Performance optimization in order to be able to do the utmost,We may have:
优化算法,Enables the algorithm to under the premise that satisfy the accuracy,To fetch and as far as possible little computation
优化程序,Make a program to implement these algorithm play a maximum processor performance
In the process of optimization program,首先要解决的问题是:How to evaluate the program played a processor several into the work force,And further optimize the space and the optimization direction.
In order to understand our processor,旷视 MegEngine 团队开发了一个工具 MegPeak,To help developers performance assessment,Development guidance, etc,目前已经开源.Click below to read the original,可了解更多 MegPeak 的使用方法、原理等.
GitHub项目地址:
https://github.com/MegEngine/MegPeak
MegPeak功能
通过 MegPeak ,The user can test the target processor:
指令的峰值带宽
指令延迟
Memory bandwidth
Any instructionCombine bandwidth
Although part of the above information can check related data through the chip data sheet,Then combined with the theoretical calculation get,But in many cases, unable to get the performance of the target processor detailed document,另外通过 MegPeak Measurement is more direct and accurate,Bandwidth and can test the specific assembly instructions.MegEngine 团队使用 MegPeak In several kinds of commonly used ARM 架构 CPU 上进行测试,According to the instructions fmla The test results of sorting out the table below.
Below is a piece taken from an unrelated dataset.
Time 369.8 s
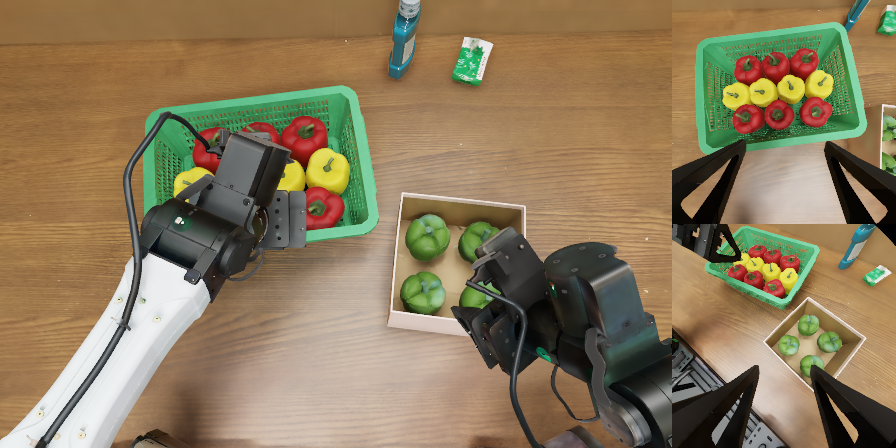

其中,GFLOPS Indicators to measure equipment is force,而 FLOPS/Cycle Indexes can help predict CPU 的硬件特征.下面以 A55/A77/Apple M1 分别举例说明.
A55:由于每条指令 fmla Can perform two floating-point arithmetic(Including one multiplication and addition),And testing FLOPS/Cycle 指标接近 8,Therefore, presumably A55 Backend execution unit has a 128 A floating point unit vector by adding or two 64 A floating point unit vector by add.
A77:其 FLOPS/Cycle Index is about 16,So each cycle A77 可以执行 2 条 SIMD 的 fmla 指令,So their backend has two SIMD fmla 执行单元,And the backend is at least double fired.
Apple M1:Apple M1 的 FLOPS/Cycle 指标达到了 32,That has 4 个 SIMD 执行单元.
用MegPeak测到的数据
可以用来干什么?
MegPeak You can test out the processor's memory bandwidth,The theoretical calculation of the instruction peak,Instruction information such as the delay,So can help us:
绘制 Roofline Model To guide our optimization model of performance
Assessment process optimization space
Explore the theory calculation of assembly instructions peak
另外 MegPeak You can also provide validation of the theory,If we through the processor frequency*Single-core single cycle instruction emission quantity*Each instruction execution can calculate the amount of calculation of theoretical calculation of peak,然后我们可以通过 MegPeak Actual measurement to verify.
Drawing instruction related toRoofline Model

Roofline Model is widely used in high performance computing,Optimization direction is evaluation algorithm can be optimized and an important tool to.使用 MegPeak Can draw more specific about the instruction corresponding Roofline 模型,如:在CPU中,不同的数据类型,Although to fetch bandwidth will not change,But the calculation is a big gap between the peak,比如在 arm 上 float The calculation of the peak and int8 The calculation of the peak difference.
Assessment code optimization space
In the optimization of concrete algorithm,可以通过 MegPeak 测试出 kernel Inside the main instruction of maximum peak,如在 Arm 上优化 fp32 Matmul 的时候,Mainly used in instruction is fmla 指令,At that time can run test program actual peak,Instruction of the peak and the procedure of the smaller gap between peak,That code optimization, the better.
另外,Can according to the algorithm calculates the amount of calculation and to visit the stock,并使用 MegPeak Draw the above Roofline,By calculating the actual calculation density,然后再对应到 Roofline 中,If the density of the above green area,That program needs more consideration to optimize to fetch,To provide better fetch model,如分块,提前 pack 数据等.If the calculation intensity point fall in the gray area,Code is the best,If you still want to further speed up,Can only be considered from the point of view of algorithm to optimize the,如:在卷积中使用 FFT,Winograd Such algorithm is optimized.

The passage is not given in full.